Mark Dawidziak, who arranged the BJ get-together, still works at the PD (or what’s left of it) doing TV and movie stuff, or whatever else they let him throw at what seems like the Cleveland branch of the BJ. 

But I suspect he’s having more fun being Mark Twain, Charles Dickens, Edgar Allan Poe and, lately adding a Civil War show to the Largely Literary Theater Company’s productions with wife Sara Showman.

To match his persona of the next show, he takes a photo of Twain or Dickens with him to his hair stylist so that his coiffure matches the title character.


Dawidziak’s ancestors came from Konin, in central Poland on the Warta River and 41.5 miles from Mogilno, Poland, where John Olesky’s Polish grandfather, Martin Olesky, was born before coming to America.

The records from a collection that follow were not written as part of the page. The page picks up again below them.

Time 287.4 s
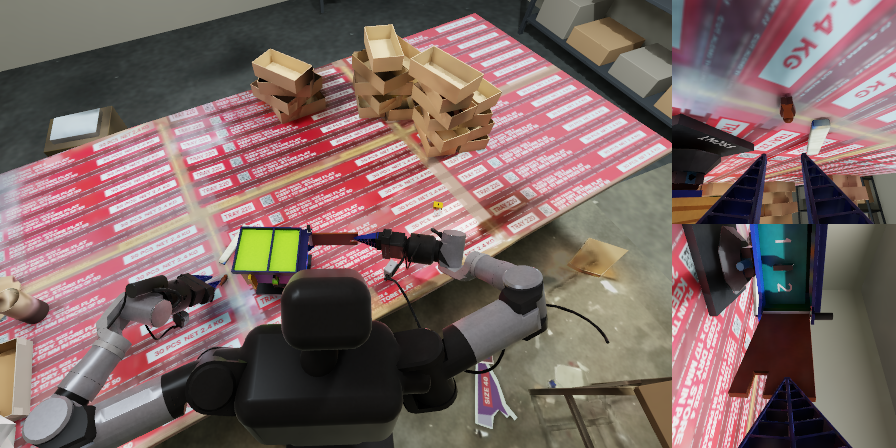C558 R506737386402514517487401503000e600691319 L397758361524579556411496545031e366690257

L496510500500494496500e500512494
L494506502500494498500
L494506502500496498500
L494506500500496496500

Konin went from, in 1557, a town with eight butchers, 14 bakers, 21 shoemakers and four fishermen to 81,258 population today. Mogilno has 81,233 residents.

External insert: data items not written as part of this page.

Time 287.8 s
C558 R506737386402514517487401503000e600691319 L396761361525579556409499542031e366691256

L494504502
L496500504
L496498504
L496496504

Konin’s population was 30% Jews until Hitler came along and reduced it to zero, including 3,000 Jews murdered by the German SS in the forests of Kaziemesh (Kleczew), north of the city, in November 1941. Jews in the Konin labor camp in 1943 burned down their huts and tried to escape, but nearly every one was killed.


In the early 20th century Konin’s Jewish Library was one of the finest within the Gubernya of Kalisz.

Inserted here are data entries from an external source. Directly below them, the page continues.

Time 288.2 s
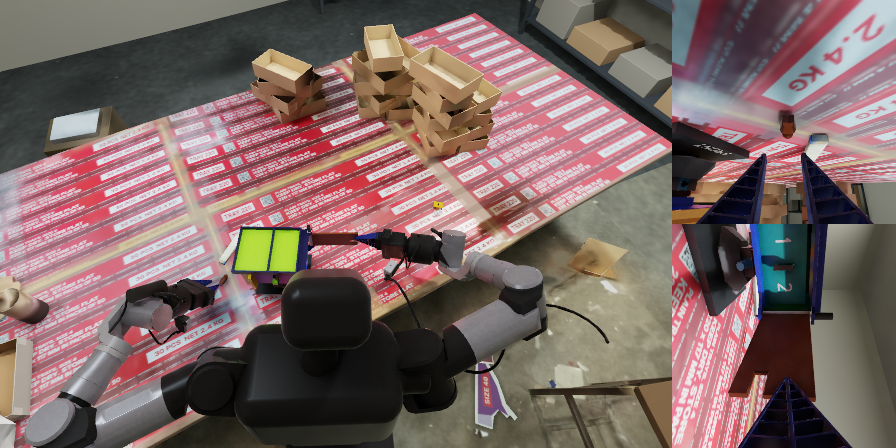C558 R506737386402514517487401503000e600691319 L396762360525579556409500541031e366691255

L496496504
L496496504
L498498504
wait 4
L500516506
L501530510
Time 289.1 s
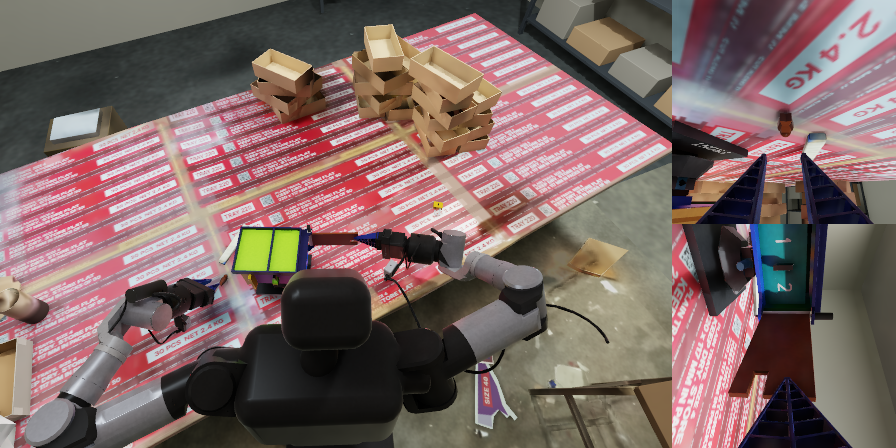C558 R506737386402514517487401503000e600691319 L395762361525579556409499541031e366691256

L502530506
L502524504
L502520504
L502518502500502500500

John Olesky, once Mark’s boss (in theory) as TV Editor, has recovered from the Las Vegas bug or the national canyons bug and preparing for a July 24-28 flight to Alpena, Michigan to join his friend since first grade at Bob Kasper’s Presque Isle summer home on Grand Lake.

After that, there’s six home West Virginia University football games in Mountaineer Field, 
10 days in Canada to gawk at fall foliage in Nova Scotia and Prince Edward Island, then three months (January-March) in The Villages, Florida with 100,000 people 55 or older who party every night of the year. 

And participate in 2,400 clubs or play on 47 golf courses and ride 40,000 golf carts on 500 miles of golf cart paths and play in traffic with real cars in their carts.

After 50 countries, 2 U.S. territories, 43 states and 11 cruises, The Villages is perhaps the most unusual retirement community Olesky has witnessed. 

John and Paula were there last December for two weeks, but figure three months will be even more interesting with sports and music and volunteering sharing every 24/7 with sleep north of Orlando and Tampa.

If you missed this BJ reunion, Mark will let you know when we do it again, probably in 2015, and then you can see what good times you missed.